Dust Particles: RMS Speed Calculation (3*10^13 mm/s)

[doggieslover]

calculate the rms (root-mean-square) speed v_rms of these particles, assuming them to be spheres of diameter 5 \; \mu {\rm m} and density 2 \; {\rm g}/{\rm cm}^3 = 2000 \; {\rm kg}/{\rm m^3}. The mass of such a dust particle is 1.31 \times 10^{-13} \; \rm kg.
Express your answer in millimeters per second to one decimal place only.

So I found out from the previous problem that the equation to use is:

v_rms =\sqrt{\left(\frac{\left(3k_{B}T\right)}{\left({\rho}\left(\frac{4}{3}\right){\pi}\left(\frac{d}{2}\right)^{3}\right)}\right)}


And after I plugged everything into the equation, I got 3*10^13 mm/s as the answer.
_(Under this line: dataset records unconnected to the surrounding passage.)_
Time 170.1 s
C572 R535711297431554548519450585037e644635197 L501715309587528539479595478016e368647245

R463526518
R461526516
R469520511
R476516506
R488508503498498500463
I am pretty sure that I converted everything to the right units, I double checked my work a few times already, I don't know what I 've done wrong.

Please help?

 

[tiny-tim]

Hi doggieslover!

Since nobody's replied in over 36 hours, maybe they can't read it … so here's a translation …

calculate the rms (root-mean-square) speed v_rms of these particles, assuming them to be spheres of diameter 5µm and density 2g/cm³ = 2000kg/m³. The mass of such a dust particle is 1.31 10^-13 kg.
Express your answer in millimeters per second to one decimal place only.
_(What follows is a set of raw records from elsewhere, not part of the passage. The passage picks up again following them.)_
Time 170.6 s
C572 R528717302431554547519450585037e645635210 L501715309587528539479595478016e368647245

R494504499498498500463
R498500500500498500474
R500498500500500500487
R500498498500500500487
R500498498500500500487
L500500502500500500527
So I found out from the previous problem that the equation to use is:

v_{rms} \ =\ \sqrt{\left(\frac{\left(3k_{B}T\right)}{\left({\rho}\left(\frac{4}{3}\right){\pi}\left(\frac{d}{2}\right)^{3}\right)}\right)}And after I plugged everything into the equation, I got 3*10^13 mm/s as the answer.
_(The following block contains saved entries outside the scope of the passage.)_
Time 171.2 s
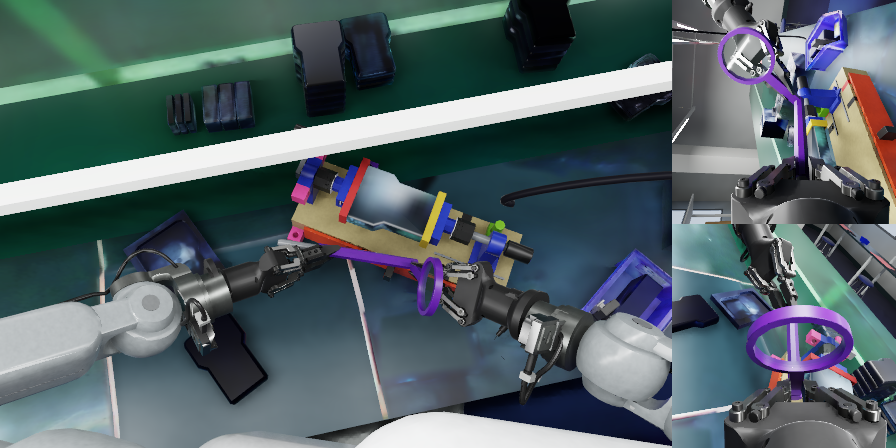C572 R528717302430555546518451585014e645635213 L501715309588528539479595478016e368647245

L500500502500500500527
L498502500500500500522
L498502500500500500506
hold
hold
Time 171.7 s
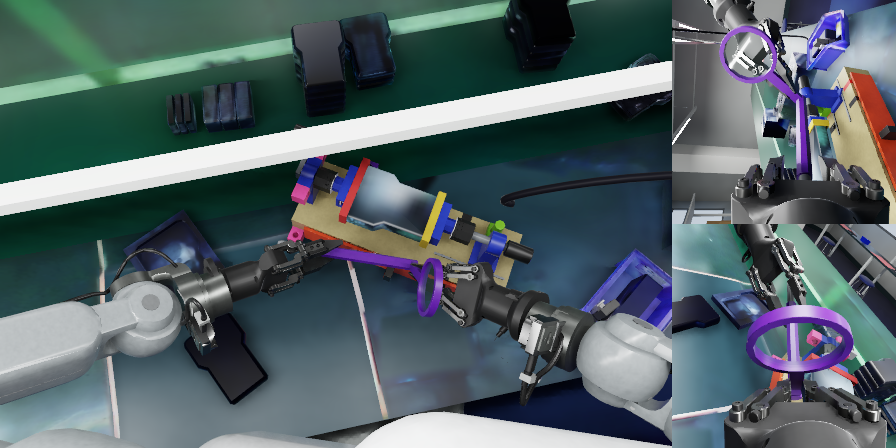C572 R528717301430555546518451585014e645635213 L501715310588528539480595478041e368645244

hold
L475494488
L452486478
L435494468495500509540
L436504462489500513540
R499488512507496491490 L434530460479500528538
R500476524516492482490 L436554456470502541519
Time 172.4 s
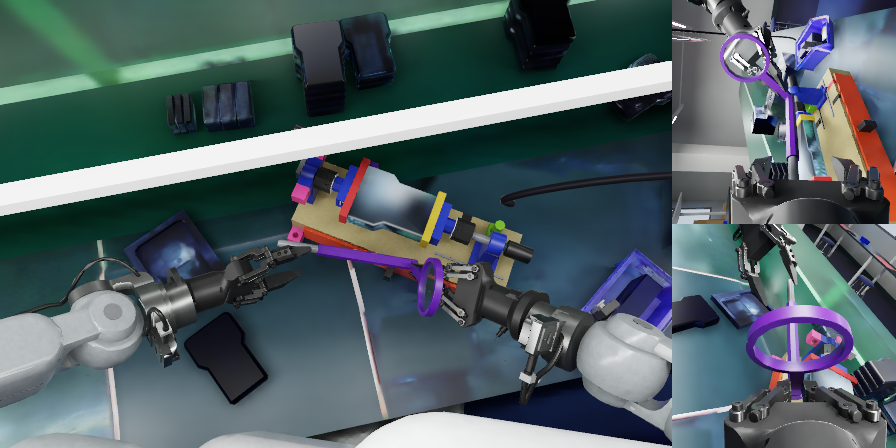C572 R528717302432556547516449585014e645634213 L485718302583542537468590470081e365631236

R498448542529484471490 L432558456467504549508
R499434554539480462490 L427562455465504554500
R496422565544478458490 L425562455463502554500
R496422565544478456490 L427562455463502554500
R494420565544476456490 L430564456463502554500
I am pretty sure that I converted everything to the right units, I double checked my work a few times already, I don't know what I 've done wrong.

Please help?

 

[turin]

What did you use for T, and why? Do you understand the meaning of this formula?

 

[doggieslover]

T = 290K, it was given in a previous problem, I forgot to incorporate it in here.

I solved it already, the answer is .3mm/s, I probably just converted something wrong.